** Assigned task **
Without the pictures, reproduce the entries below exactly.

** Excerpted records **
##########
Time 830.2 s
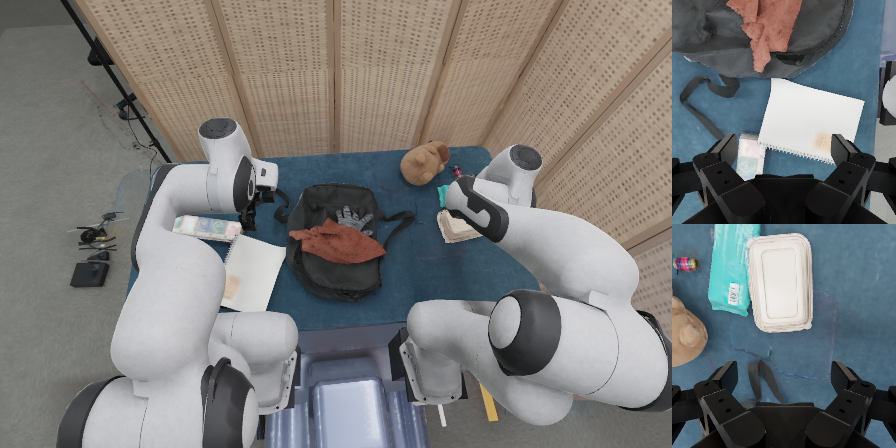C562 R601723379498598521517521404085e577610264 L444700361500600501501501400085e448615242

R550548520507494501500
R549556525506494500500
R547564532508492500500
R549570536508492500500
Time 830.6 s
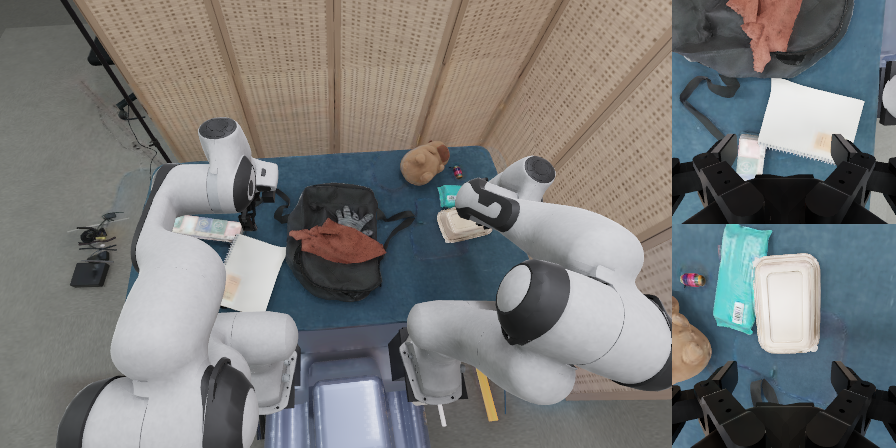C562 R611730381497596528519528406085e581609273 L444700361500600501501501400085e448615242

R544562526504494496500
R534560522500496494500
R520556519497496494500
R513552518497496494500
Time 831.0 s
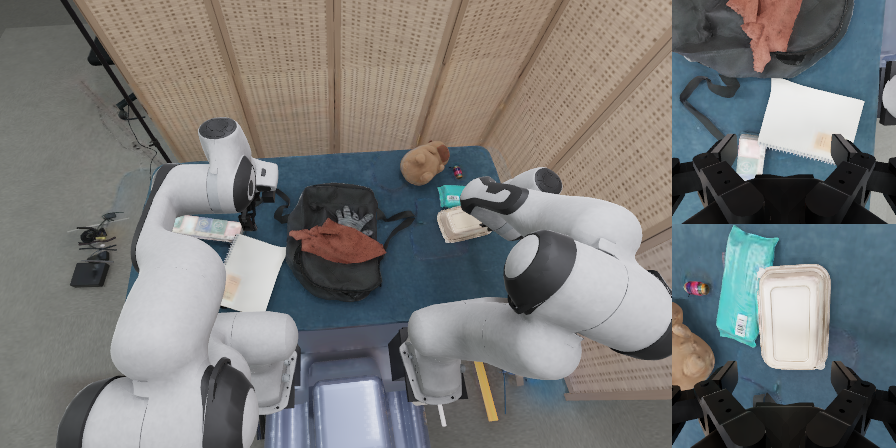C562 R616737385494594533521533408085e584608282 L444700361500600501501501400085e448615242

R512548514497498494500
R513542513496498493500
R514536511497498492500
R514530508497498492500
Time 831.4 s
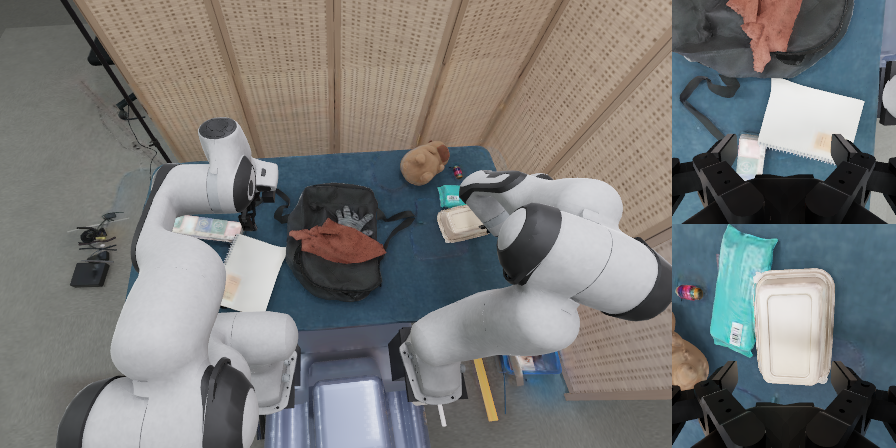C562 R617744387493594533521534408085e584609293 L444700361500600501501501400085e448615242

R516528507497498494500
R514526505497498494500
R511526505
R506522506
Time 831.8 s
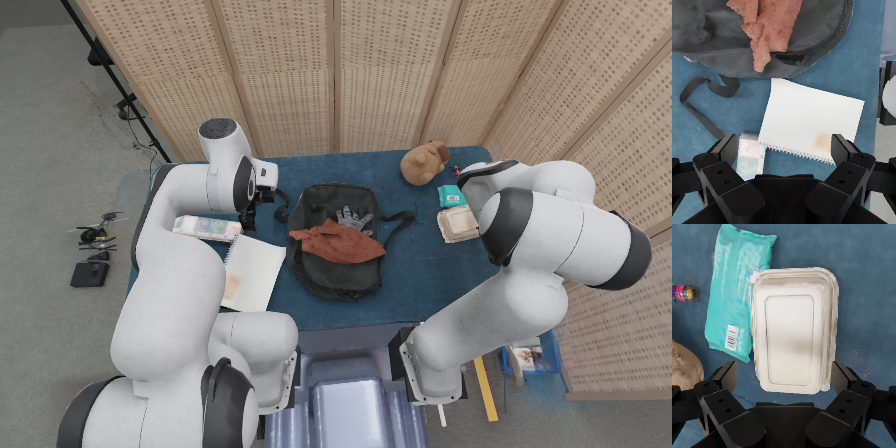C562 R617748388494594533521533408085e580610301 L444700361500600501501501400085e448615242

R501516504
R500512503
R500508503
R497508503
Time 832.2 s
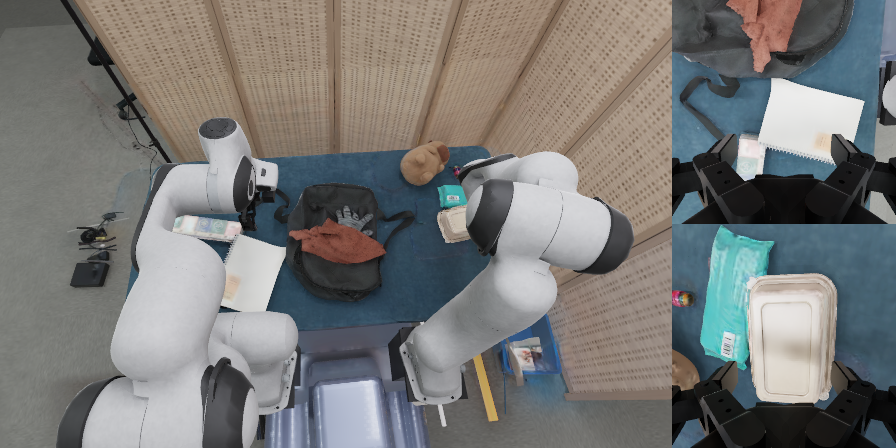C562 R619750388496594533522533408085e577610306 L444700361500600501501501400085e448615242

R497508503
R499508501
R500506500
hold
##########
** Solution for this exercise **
Time 830.2 s
C562 R601723379498598521517521404085e577610264 L444700361500600501501501400085e448615242

R550548520507494501500
R549556525506494500500
R547564532508492500500
R549570536508492500500
Time 830.6 s
C562 R611730381497596528519528406085e581609273 L444700361500600501501501400085e448615242

R544562526504494496500
R534560522500496494500
R520556519497496494500
R513552518497496494500
Time 831.0 s
C562 R616737385494594533521533408085e584608282 L444700361500600501501501400085e448615242

R512548514497498494500
R513542513496498493500
R514536511497498492500
R514530508497498492500
Time 831.4 s
C562 R617744387493594533521534408085e584609293 L444700361500600501501501400085e448615242

R516528507497498494500
R514526505497498494500
R511526505
R506522506
Time 831.8 s
C562 R617748388494594533521533408085e580610301 L444700361500600501501501400085e448615242

R501516504
R500512503
R500508503
R497508503
Time 832.2 s
C562 R619750388496594533522533408085e577610306 L444700361500600501501501400085e448615242

R497508503
R499508501
R500506500
hold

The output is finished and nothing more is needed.